オルタの小声の賛辞を、端的に切って捨てた。
「おべっかを言っても断食は取り止めないからな」
「……チッ」
「オルタ? 貴女、今私を出し抜こうとしませんでした?」
アルトリアの問いかけにオルタは答えず。ロマニのカウントダウンが始まった。
『目標、五時の方角、五百メートル前方。速度から逆算するに聖剣の間合いに入るまで後五秒、四秒』
宝具解放。セイバーのサーヴァント、アルトリア・オルタを指定。
『三秒』
オルタ。聖剣を解放し、
『二秒』
聖剣の間合いにあるモノ全てを、
『一秒』
薙ぎ払え。
「――約束された勝利の剣!!」
黒い極光、暴竜の息吹が解き放たれる。
地獄の淵より鎌首をもたげる竜の首、鬱蒼と生い茂る木々を塵芥とする死の吐息。星の光を束ねた究極の斬撃は、確実に一帯を更地と化させた。
「……おい」
俺は、それを見て、目を細める。
「……エクスカリバーは聖剣のカテゴリーの頂点に位置する最強の対城宝具だったはずだな?」
返るのは、不快げに姿勢を戻した黒い騎士王の答え。
如何にもその通りである、と。特にオルタの攻撃力は、通常の騎士王よりも上回る規模のそれ。
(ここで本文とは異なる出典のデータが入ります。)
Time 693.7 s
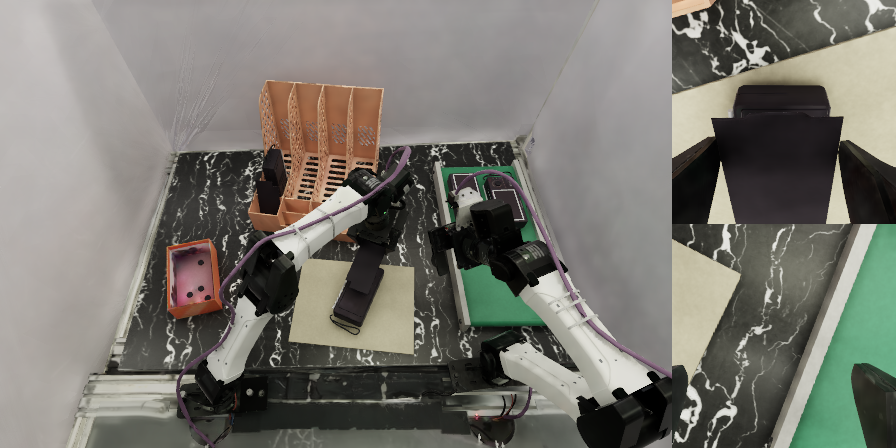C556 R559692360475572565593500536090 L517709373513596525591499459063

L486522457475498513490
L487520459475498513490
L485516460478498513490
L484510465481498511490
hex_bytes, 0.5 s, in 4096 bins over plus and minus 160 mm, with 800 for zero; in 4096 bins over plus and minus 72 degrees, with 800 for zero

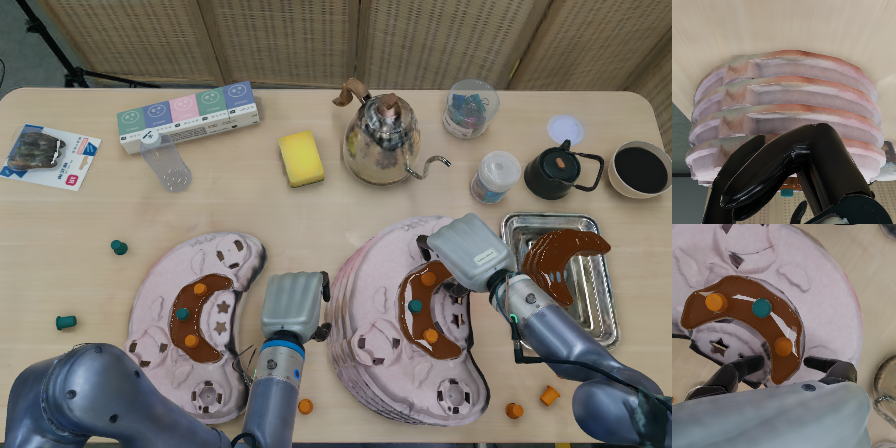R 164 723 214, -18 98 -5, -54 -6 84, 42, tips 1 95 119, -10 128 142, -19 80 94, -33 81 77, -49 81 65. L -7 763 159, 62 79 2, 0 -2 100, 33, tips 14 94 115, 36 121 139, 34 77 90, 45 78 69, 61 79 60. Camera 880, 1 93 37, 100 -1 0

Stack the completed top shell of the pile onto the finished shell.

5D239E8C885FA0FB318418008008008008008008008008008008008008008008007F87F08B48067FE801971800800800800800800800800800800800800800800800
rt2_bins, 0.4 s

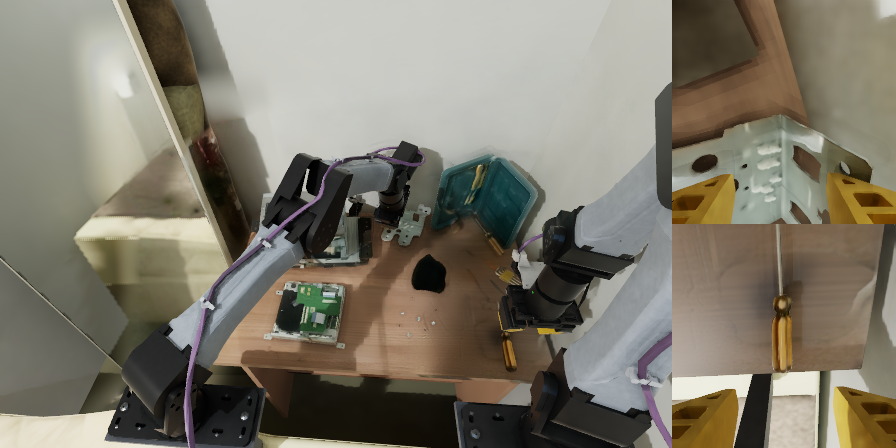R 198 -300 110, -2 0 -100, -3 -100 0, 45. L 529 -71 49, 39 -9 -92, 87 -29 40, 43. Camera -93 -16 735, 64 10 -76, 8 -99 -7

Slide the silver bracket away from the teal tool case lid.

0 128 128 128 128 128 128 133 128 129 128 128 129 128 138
「ならそれを相殺したあれはなんだ? 英雄王の乖離剣なのか?」
星の聖剣を上回るのは、原初の王が持つ乖離剣のみ。星造りの権能を宿す絶対の一だけのはずだった。
ならば。
拓けた地形、照り輝く日輪を背に。
真紅の原色の剣、しなる鞭の如き斬撃――空間切断に近しいそれを為したのは何者なのか。
オルタは断言した。
「私が万全ならば、あの忌々しい金色の王以外に、聖剣を相殺されるような無様は晒しません」
「……」
そこで、はたと俺は思い至った。
今のオルタ――いやアルトリアもだが、マシュも、アタランテも、そしてクー・フーリンまでもがカルデアの召喚システムの都合上、霊基を縮小された状態であった。
ロマニが言いにくそうに口を挟んでくる。